Cette astreinte, ou pénalité de retard, forcerait l’État à mobiliser les fonds nécessaires pour réparer son inaction et répondre aux demandes du tribunal. L’Affaire du siècle suggère certaines mesures concrètes pour que la France respecte ses objectifs climatiques, dont la réécriture de la Stratégie nationale bas-carbone (SNBC, la feuille de route climatique de l’État) «en y intégrant le rattrapage du retard pris», la réduction des émissions du secteur des transports de 6% et de celui du bâtiment de 3%, ou encore le développement de l’agriculture biologique.

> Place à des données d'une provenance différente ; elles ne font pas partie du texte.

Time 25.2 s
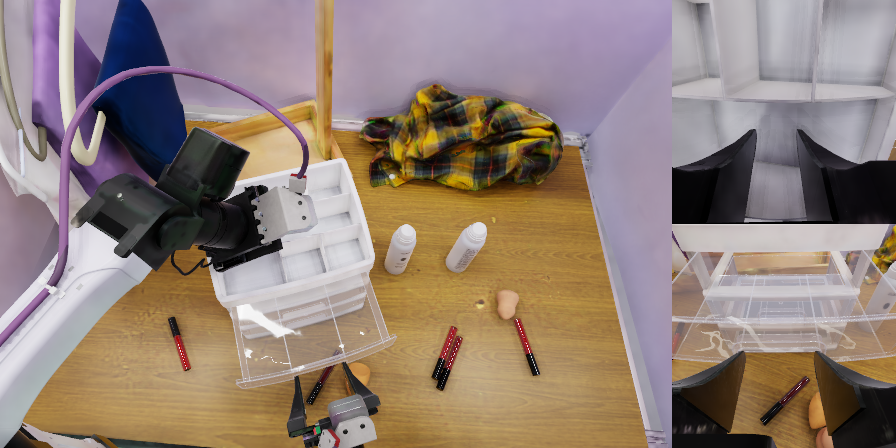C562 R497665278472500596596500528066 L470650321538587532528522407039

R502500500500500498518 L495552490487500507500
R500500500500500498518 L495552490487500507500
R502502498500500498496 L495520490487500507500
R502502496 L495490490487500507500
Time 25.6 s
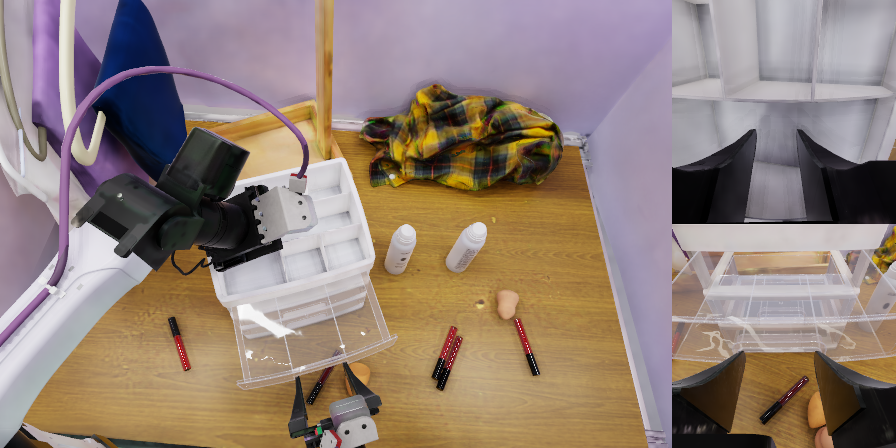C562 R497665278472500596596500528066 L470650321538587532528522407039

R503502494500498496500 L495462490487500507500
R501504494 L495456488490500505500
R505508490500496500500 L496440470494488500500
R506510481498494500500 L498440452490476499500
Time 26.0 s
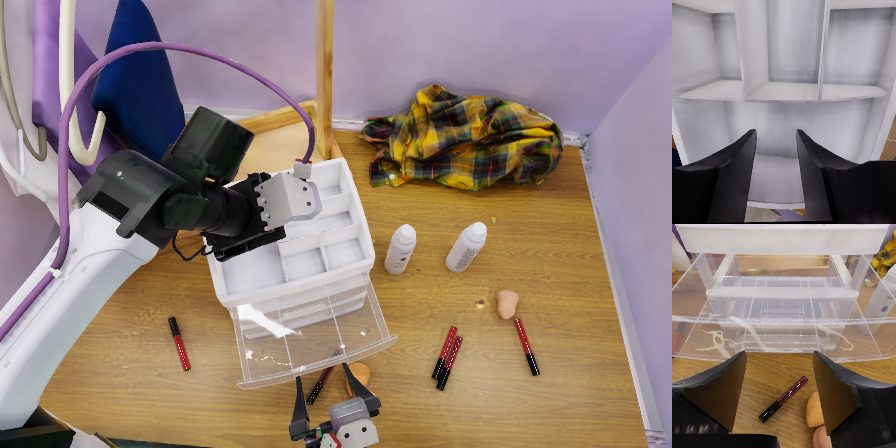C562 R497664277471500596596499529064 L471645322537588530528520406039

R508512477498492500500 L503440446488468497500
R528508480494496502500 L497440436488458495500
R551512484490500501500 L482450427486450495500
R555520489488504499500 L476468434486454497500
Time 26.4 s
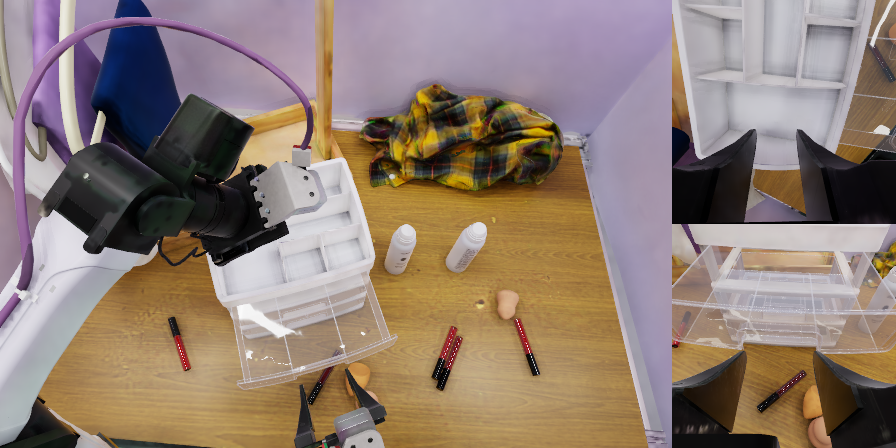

Les organisations requérantes attendent désormais de savoir si le tribunal administratif fixera une audience dans les mois à venir afin d’accepter, ou non, l’astreinte financière. Une décision qui marquerait «une victoire inédite pour le climat», selon l’Affaire du siècle. «On espère vraiment que cette procédure juridique fasse bouger le gouvernement et mette en avant le fait que le coût de l’inaction est plus important que celui de l’action», plaide Elise Naccarato. À une toute autre échelle, le Conseil d’État a déjà condamné l’État en 2021 et 2022 à trois astreintes de dix millions d’euros par semestre de retard pour son non-respect des seuils de pollution de l’air.